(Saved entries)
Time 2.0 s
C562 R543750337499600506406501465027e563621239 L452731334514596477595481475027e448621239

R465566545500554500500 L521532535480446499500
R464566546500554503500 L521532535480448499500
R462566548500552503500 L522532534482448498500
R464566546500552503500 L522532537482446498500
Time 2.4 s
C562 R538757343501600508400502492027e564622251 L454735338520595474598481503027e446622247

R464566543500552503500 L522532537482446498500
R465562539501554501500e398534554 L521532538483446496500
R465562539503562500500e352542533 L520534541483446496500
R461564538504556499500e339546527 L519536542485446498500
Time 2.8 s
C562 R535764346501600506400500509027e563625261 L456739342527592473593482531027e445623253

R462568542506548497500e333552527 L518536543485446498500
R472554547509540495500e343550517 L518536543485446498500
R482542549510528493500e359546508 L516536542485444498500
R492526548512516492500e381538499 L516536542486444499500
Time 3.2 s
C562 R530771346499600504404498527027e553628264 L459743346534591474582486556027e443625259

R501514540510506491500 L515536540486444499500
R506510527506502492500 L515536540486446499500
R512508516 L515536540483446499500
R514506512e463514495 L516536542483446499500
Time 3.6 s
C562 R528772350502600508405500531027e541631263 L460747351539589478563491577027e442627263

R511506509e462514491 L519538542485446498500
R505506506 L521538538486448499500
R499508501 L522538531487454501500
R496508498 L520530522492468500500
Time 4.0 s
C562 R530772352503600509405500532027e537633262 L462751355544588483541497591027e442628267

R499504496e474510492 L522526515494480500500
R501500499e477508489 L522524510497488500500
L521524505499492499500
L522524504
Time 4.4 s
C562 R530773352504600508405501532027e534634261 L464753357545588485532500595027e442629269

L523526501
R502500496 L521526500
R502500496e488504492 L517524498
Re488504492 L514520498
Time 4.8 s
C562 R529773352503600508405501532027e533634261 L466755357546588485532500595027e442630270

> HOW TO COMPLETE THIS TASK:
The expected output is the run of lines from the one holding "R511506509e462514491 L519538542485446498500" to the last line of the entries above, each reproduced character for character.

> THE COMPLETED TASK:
R511506509e462514491 L519538542485446498500
R505506506 L521538538486448499500
R499508501 L522538531487454501500
R496508498 L520530522492468500500
Time 4.0 s
C562 R530772352503600509405500532027e537633262 L462751355544588483541497591027e442628267

R499504496e474510492 L522526515494480500500
R501500499e477508489 L522524510497488500500
L521524505499492499500
L522524504
Time 4.4 s
C562 R530773352504600508405501532027e534634261 L464753357545588485532500595027e442629269

L523526501
R502500496 L521526500
R502500496e488504492 L517524498
Re488504492 L514520498
Time 4.8 s
C562 R529773352503600508405501532027e533634261 L466755357546588485532500595027e442630270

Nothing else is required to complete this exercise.